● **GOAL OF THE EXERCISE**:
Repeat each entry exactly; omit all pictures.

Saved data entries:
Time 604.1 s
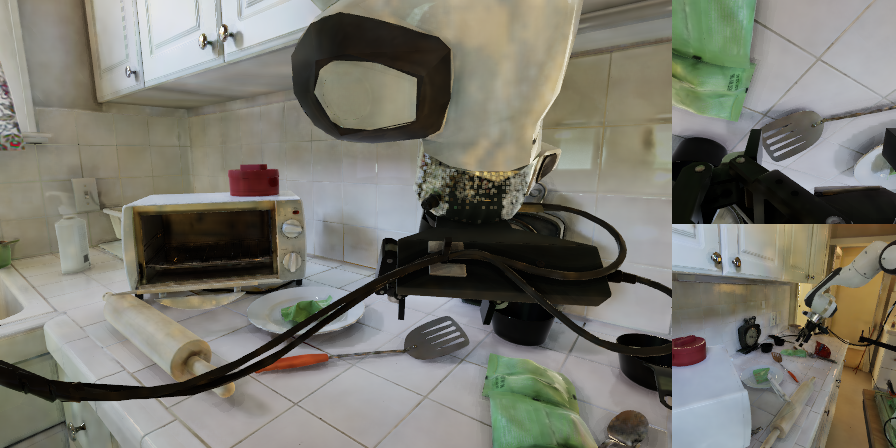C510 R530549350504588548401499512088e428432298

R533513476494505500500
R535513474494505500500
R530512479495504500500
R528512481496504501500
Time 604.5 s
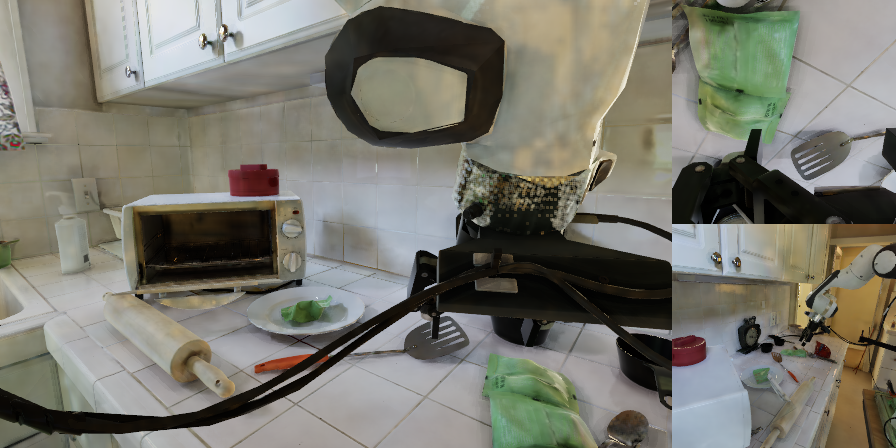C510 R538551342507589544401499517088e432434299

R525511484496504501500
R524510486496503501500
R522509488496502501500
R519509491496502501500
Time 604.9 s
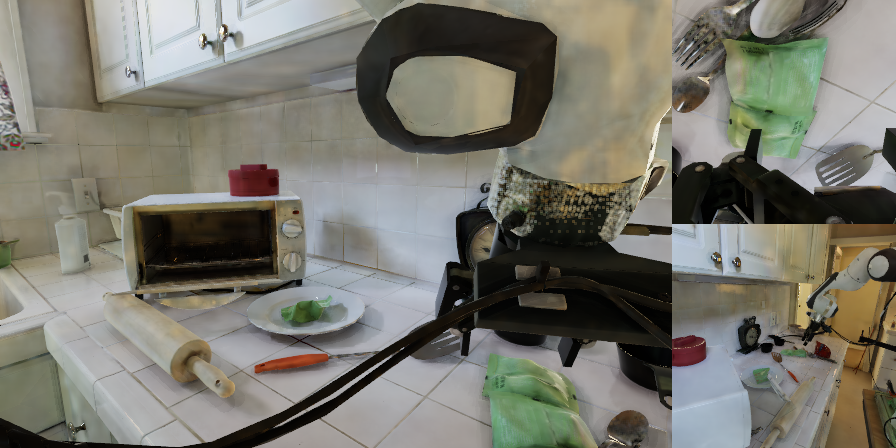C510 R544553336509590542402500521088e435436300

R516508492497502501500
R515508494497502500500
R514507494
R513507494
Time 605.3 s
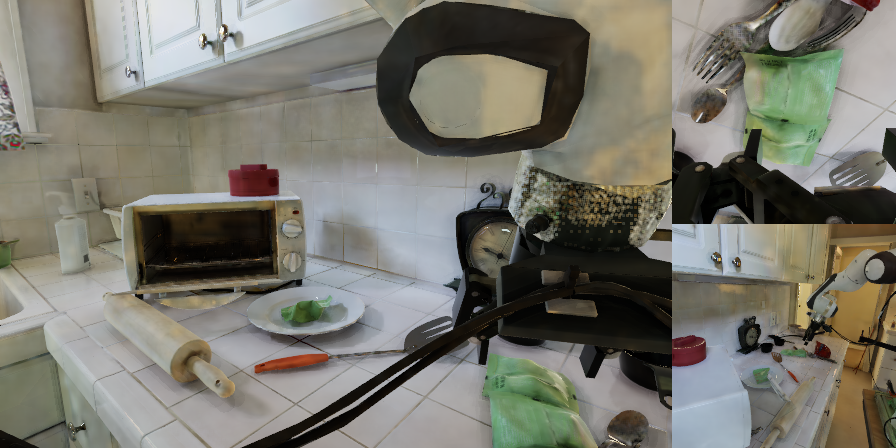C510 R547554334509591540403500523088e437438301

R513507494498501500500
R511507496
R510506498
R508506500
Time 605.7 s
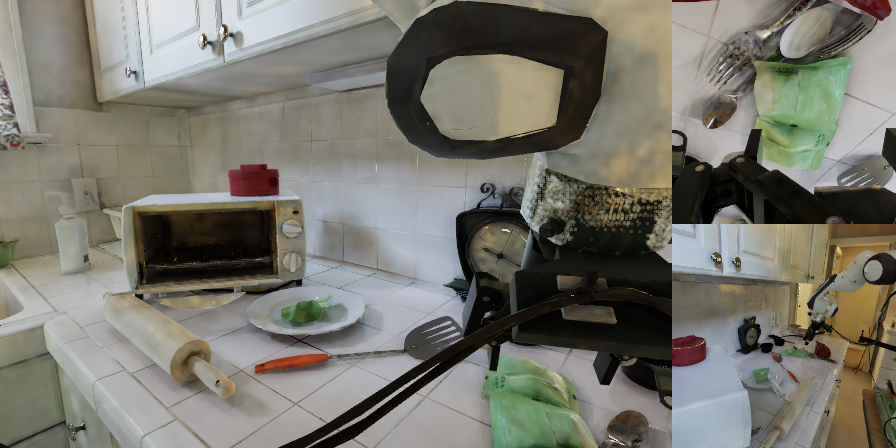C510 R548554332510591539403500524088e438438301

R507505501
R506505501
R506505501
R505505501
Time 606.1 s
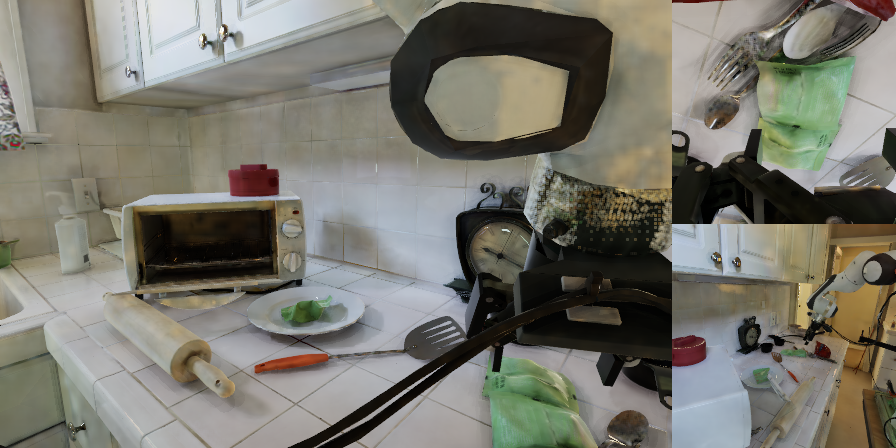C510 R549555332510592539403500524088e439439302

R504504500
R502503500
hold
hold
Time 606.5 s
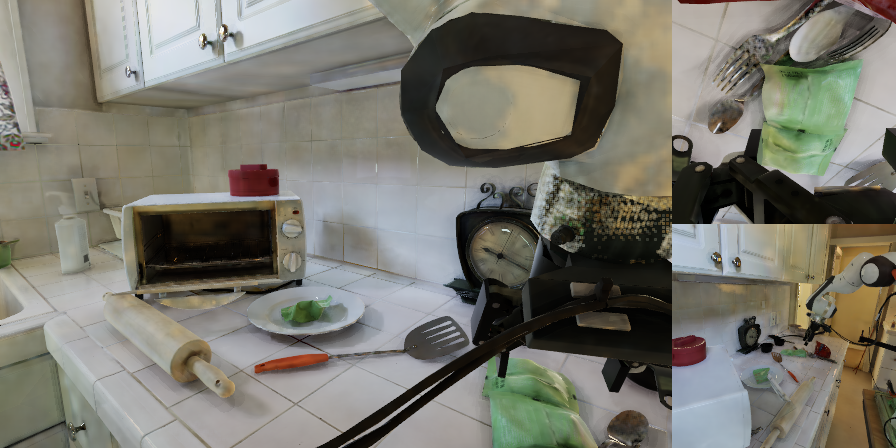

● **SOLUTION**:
Time 604.1 s
C510 R530549350504588548401499512088e428432298

R533513476494505500500
R535513474494505500500
R530512479495504500500
R528512481496504501500
Time 604.5 s
C510 R538551342507589544401499517088e432434299

R525511484496504501500
R524510486496503501500
R522509488496502501500
R519509491496502501500
Time 604.9 s
C510 R544553336509590542402500521088e435436300

R516508492497502501500
R515508494497502500500
R514507494
R513507494
Time 605.3 s
C510 R547554334509591540403500523088e437438301

R513507494498501500500
R511507496
R510506498
R508506500
Time 605.7 s
C510 R548554332510591539403500524088e438438301

R507505501
R506505501
R506505501
R505505501
Time 606.1 s
C510 R549555332510592539403500524088e439439302

R504504500
R502503500
hold
hold
Time 606.5 s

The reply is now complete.